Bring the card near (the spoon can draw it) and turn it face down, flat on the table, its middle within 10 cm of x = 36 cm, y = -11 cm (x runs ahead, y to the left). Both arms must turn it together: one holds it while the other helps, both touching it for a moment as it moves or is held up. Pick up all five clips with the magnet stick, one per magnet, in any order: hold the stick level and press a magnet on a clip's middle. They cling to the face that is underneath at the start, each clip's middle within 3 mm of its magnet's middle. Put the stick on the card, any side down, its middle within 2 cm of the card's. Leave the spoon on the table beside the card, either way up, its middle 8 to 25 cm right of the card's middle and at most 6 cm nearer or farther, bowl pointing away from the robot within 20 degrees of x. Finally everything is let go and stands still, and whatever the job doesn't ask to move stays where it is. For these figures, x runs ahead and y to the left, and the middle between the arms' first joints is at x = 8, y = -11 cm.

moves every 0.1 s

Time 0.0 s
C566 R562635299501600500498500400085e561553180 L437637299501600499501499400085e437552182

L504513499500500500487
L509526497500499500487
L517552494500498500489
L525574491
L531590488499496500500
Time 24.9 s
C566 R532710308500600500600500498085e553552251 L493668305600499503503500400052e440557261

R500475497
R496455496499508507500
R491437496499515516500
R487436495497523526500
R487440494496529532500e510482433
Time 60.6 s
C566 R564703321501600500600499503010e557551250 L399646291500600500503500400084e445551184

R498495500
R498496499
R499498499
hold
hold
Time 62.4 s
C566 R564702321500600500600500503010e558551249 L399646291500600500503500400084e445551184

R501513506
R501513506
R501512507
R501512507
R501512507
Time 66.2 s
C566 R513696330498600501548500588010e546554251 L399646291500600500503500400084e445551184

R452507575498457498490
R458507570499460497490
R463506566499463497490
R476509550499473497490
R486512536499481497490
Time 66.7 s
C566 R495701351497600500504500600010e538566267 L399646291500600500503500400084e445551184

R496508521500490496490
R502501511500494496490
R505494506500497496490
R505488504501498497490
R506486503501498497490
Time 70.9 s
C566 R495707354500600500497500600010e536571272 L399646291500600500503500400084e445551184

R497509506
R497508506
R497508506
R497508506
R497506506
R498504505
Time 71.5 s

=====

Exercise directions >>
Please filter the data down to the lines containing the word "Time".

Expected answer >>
Time 0.0 s
Time 24.9 s
Time 60.6 s
Time 62.4 s
Time 66.2 s
Time 66.7 s
Time 70.9 s
Time 71.5 s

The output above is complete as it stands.